I am trying to solve a system of second order differential equation, over time, which has periods of fast changing profile, and I need to evaluate the equation around that transition. I have to run it over a scan of points, thus time per point needs to be below O(1) second. The trouble is that for some of the values, the ODE doesn't wanna solve and spits "Indeterminate" or "Complex Infinity". I tried using MaxStepSize, but that only leads to bogus values as results. I also tried to increase the time interval over which my equation is being evaluated, and although it is giving sensible answers, it takes O(1000) seconds for a single point, making it untenable.
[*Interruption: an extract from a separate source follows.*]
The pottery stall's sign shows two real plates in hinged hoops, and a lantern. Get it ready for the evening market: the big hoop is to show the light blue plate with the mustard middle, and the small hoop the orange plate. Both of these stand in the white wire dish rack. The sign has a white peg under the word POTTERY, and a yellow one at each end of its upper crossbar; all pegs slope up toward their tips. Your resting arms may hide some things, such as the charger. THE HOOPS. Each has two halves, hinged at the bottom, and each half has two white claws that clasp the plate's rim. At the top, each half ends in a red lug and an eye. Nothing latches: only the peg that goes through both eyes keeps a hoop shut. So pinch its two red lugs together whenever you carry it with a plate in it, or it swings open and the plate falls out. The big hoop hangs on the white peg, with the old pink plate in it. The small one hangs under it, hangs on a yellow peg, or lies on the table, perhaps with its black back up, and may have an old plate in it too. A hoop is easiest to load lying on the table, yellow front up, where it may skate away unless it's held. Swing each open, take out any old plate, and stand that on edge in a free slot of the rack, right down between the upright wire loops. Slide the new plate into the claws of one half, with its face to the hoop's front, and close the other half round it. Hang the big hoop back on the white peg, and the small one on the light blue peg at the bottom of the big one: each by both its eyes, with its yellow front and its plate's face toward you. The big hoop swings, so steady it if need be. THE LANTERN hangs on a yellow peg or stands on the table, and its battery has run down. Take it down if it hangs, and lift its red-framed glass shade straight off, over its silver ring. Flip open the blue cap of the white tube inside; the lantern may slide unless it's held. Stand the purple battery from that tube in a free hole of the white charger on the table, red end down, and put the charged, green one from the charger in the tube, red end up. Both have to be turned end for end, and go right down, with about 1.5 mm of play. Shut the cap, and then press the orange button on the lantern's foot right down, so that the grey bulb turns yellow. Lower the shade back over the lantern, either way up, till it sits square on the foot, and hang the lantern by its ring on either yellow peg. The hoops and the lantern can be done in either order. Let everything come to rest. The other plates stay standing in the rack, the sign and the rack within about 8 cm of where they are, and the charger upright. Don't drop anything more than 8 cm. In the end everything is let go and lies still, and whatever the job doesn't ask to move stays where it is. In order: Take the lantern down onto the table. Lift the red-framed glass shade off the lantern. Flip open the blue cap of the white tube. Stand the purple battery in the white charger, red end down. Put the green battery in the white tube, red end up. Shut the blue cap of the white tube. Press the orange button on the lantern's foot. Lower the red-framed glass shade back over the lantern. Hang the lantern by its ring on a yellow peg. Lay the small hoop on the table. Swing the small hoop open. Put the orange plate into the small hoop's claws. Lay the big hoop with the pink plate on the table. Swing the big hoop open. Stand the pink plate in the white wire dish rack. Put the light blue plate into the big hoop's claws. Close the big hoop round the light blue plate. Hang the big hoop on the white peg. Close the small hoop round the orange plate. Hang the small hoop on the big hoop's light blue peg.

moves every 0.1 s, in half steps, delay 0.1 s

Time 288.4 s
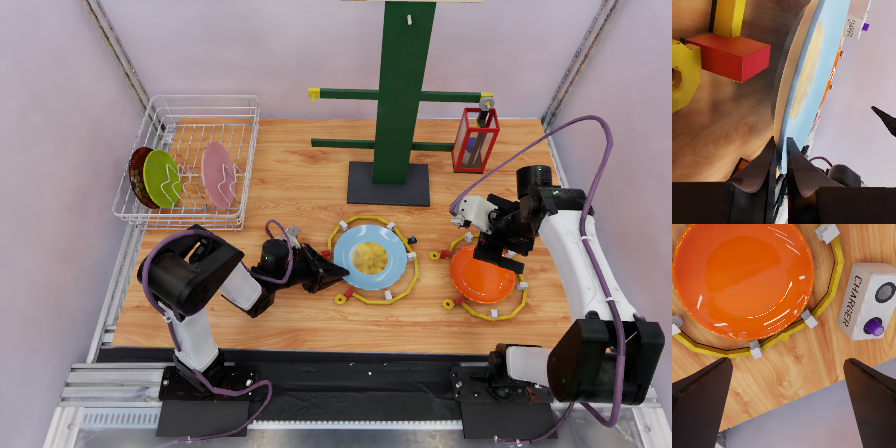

I am attaching the code for one specific point, any suggestions would be greatly appreciated. Let me know if there are any further clarifications needed.
(*VALUES FOR VARIABLES USED*)
fa = 1.13*10^13;
Rf = 0.0104;
\[Theta] = 1;
\[Phi] = 1;
Mpl = 12*10^18;
\[CapitalLambda]qcd = 2/10;
f\[CurlyPhi] = Rf* fa;
ma$t[t_] =
If[t < Mpl/(2 \[CapitalLambda]qcd^2), ma (\[CapitalLambda]qcd/Sqrt[Mpl/(2 t)])^4, ma];
t1 = (Mpl^2/(8 ma \[CapitalLambda]qcd^4))^(1/3);
ma = 57*10^-16 (10^12/fa);
Rm = Rf^4 (3/10 87/10 24/10 1/1000 (fa/10^12)^(3/2))/(11/100);
m\[CurlyPhi] = Rm ma;
(* Mass matrix eigenvalues *)
mH$t[t_] = Sqrt[1/2 ma$t[t]^2 (1 + Rm^2 ma^2/ma$t[t]^2 (1 + Rf^2 +
Sqrt[(1 - Rf^2 - 1/Rm^2 ma$t[t]^2/ma^2)^2 + 4 Rf^2]))];
mL$t[t_] = Sqrt[1/2 ma$t[t]^2 (1 + Rm^2 ma^2/ma$t[t]^2 (1 + Rf^2 -
Sqrt[(1 - Rf^2 - 1/Rm^2 ma$t[t]^2/ma^2)^2 + 4 Rf^2]))];
(*Initial and final solving time, increasing the final times makes the equation take forever*)
ti = t1/1000;
tf = t1 250;
(*DIFFERENTIAL EQUATION*)
eqns = {a''[t] + 3/(2 t) a'[t] + ma$t[t]^2 a[t] + m\[CurlyPhi]^2 Rf^2 a[t] +
m[CurlyPhi]^2 Rf\[CurlyPhi][t] == 0, \[CurlyPhi]''[t] + 3/(2 t) \[CurlyPhi]'[t] +
m\[CurlyPhi]^2 \[CurlyPhi][t] + m\[CurlyPhi]^2 Rf a[t] == 0, a'[ti] == 0,
\[CurlyPhi]'[ti] == 0, a[ti] == \[Theta] fa, \[CurlyPhi][ti] ==
\[Phi]f[CurlyPhi]};
{{sol1, sol2}} = NDSolve[eqns, {a[t], \[CurlyPhi][t]}, {t, ti, tf}, MaxSteps -> Infinity,
PrecisionGoal -> 6];
UPDATE : Thanks a lot to Alex, and following his solution involving dimensionless quantities and NDSolve method tricks, it speeded up the evaluation, and also realizing that I had to solve until t0 at max, I used "ADAMS" method. But for some points, I realized that using "BDF" actually resolved the issue better, so would like to understand why's that.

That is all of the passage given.